| wax {adana} | R Documentation | 
Whole Arithmetic Crossover
Description
New offspring are produced by applying an arithmetic mean to all of the parents' chromosomes. (Davis, 1985; Back et.al, 1991; Michalewicz & Janikov, 1991; Michalewicz, 1992; Michalewicz, 1995).
Usage
wax(x1, x2, cxon, cxalfa, ...)
Arguments
| x1 | A vector. It contains the chromosomal information of parent-1. | 
| x2 | A vector. It contains the chromosomal information of parent-2. | 
| cxon | Number of offspring to be generated as a result of crossover | 
| cxalfa | Alpha value. If no value is entered, it is randomly selected by the function in the range [0,1]. | 
| ... | Further arguments passed to or from other methods. | 
Value
A matrix containing the generated offsprings.
Author(s)
Zeynel Cebeci & Erkut Tekeli
References
Davis, L. (1985). Aplaying adaptive algorithms to epistatics domains. In Proc. of the Int. Joint Conf. on Artificial Intellengence, Vol. 85, pp. 162-164.
Back, T., Hoffmeister, F. and Schwefel, H.P. (1991).
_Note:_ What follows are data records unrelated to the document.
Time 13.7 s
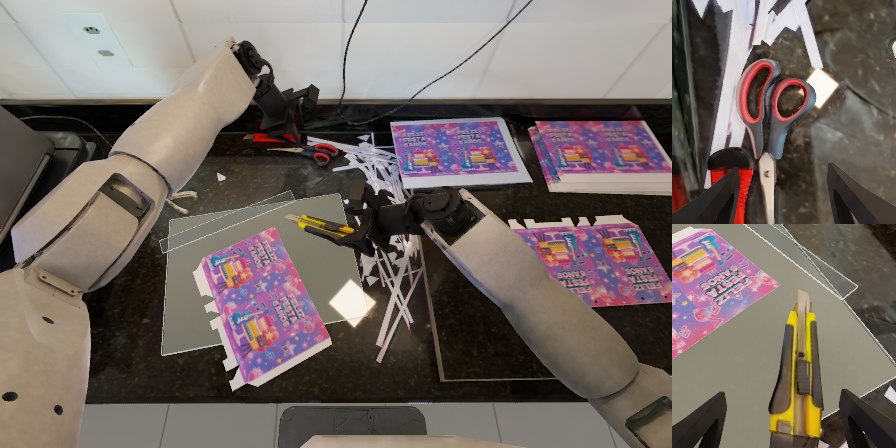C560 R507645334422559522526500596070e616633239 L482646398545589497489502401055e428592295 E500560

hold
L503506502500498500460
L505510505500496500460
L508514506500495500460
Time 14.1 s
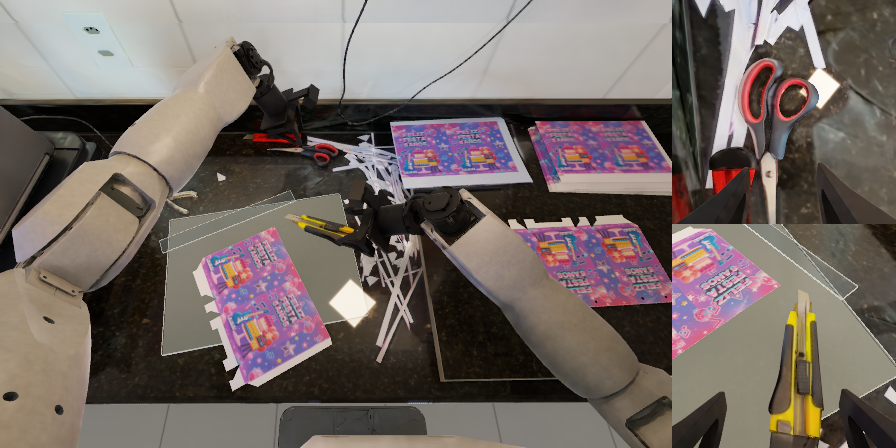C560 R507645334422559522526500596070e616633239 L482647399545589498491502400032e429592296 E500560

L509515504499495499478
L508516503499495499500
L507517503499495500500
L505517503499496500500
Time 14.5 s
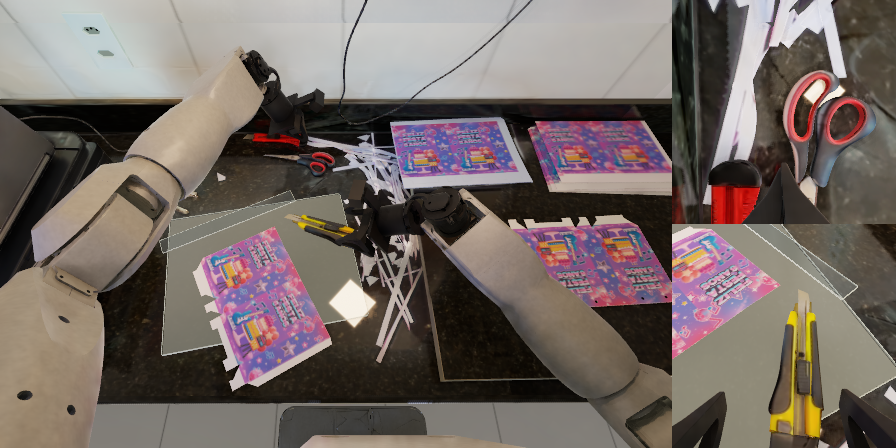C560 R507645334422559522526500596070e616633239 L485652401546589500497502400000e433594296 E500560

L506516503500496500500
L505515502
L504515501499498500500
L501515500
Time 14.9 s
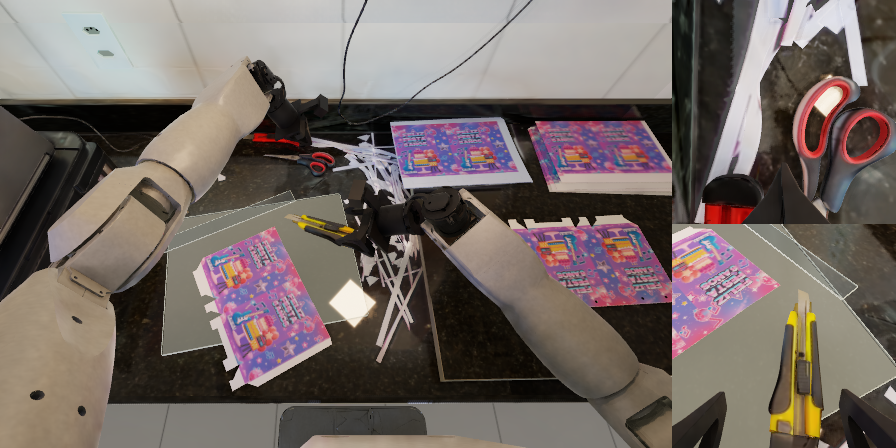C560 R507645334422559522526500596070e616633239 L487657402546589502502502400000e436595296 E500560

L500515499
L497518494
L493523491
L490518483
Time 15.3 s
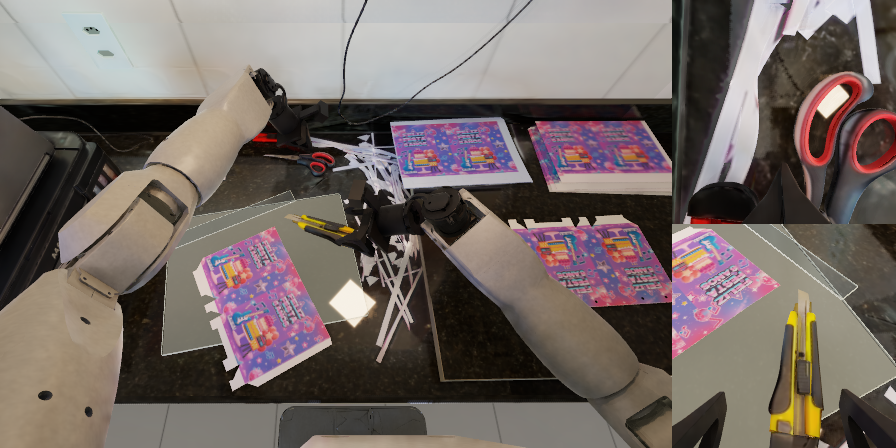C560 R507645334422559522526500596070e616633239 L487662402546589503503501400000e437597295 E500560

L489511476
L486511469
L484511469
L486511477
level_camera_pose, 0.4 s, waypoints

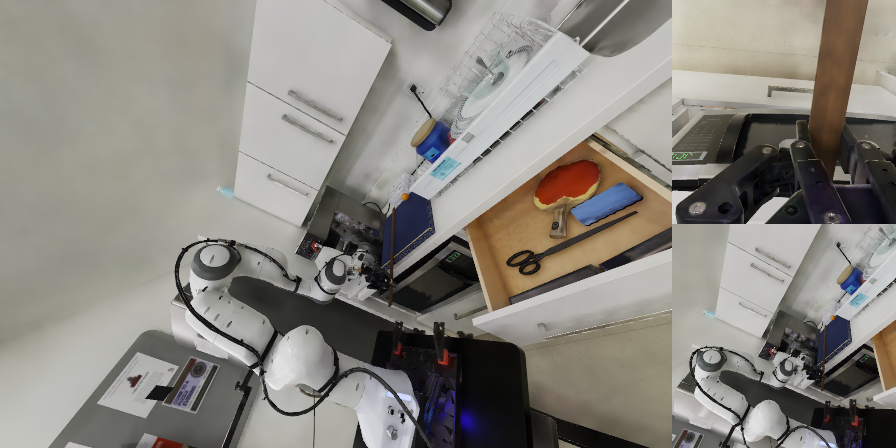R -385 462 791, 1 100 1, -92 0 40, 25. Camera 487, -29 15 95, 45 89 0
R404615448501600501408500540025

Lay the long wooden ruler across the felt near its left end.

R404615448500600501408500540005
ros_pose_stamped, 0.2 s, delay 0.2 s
A survey of evolution strategies. In Proc. of the 4th Int. Conf. on Genetic Algorithms, pp. 2-9. Morgan Kaufmann.
Michalewicz, Z. and Janikov, S.J. (1991). Genetic algorithms for numerical optimization. Statistics and Computing, 1(2), 75-91.
Michalewicz, Z. (1992). Genetic algorithms + data structures = evolution programs. Berlin-Heidelberg: Springer Verlag.
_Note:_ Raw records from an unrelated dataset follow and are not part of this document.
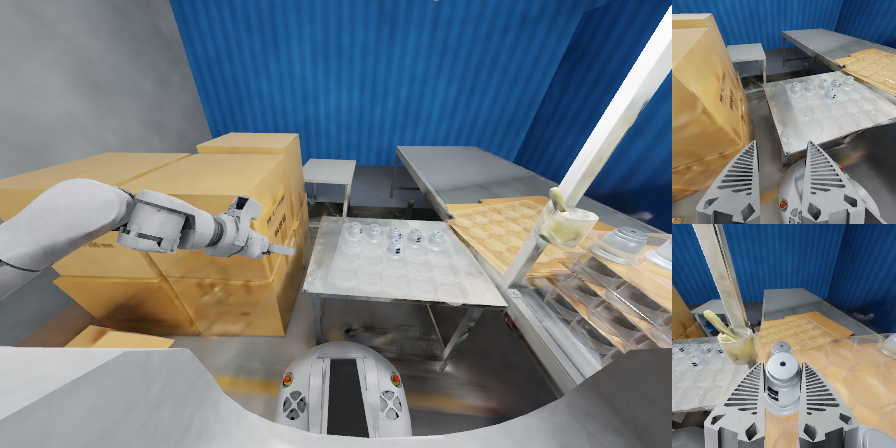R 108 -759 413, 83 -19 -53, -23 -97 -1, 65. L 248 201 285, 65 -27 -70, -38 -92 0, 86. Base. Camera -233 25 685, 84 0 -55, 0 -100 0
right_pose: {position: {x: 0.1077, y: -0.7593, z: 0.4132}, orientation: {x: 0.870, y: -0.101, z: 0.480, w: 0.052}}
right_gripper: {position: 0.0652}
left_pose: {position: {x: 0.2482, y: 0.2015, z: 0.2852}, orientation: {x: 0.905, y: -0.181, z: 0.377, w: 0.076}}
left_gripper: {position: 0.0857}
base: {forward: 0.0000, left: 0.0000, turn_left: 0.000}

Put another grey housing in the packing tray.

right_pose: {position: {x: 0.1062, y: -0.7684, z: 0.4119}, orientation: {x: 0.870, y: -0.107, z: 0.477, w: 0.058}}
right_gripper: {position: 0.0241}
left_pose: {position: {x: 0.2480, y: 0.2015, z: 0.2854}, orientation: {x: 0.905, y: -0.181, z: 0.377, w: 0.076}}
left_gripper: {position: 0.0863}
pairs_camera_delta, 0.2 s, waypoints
Michalewicz, Z. (1995). Genetic algorithms, numerical optimization and constraints. In Proc. of the 4th Int. Conf. on Genetic Algorithms. pp. 151-158. Morgan Kaufmann.
See Also
cross,
px1,
kpx,
sc,
rsc,
hux,
ux,
ux2,
mx,
rrc,
disc,
atc,
cpc,
eclc,
raoc,
dc,
ax,
hc,
sax,
lax,
bx,
ebx,
blxa,
blxab,
lapx,
elx,
geomx,
spherex,
pmx,
mpmx,
upmx,
ox,
ox2,
mpx,
erx,
pbx,
pbx2,
cx,
icx,
smc
Examples
parent1 = c(1.1, 1.6, 0.0, 1.1, 1.4, 1.2)
parent2 = c(1.2, 0.0, 0.0, 1.5, 1.2, 1.4)
wax(parent1, parent2)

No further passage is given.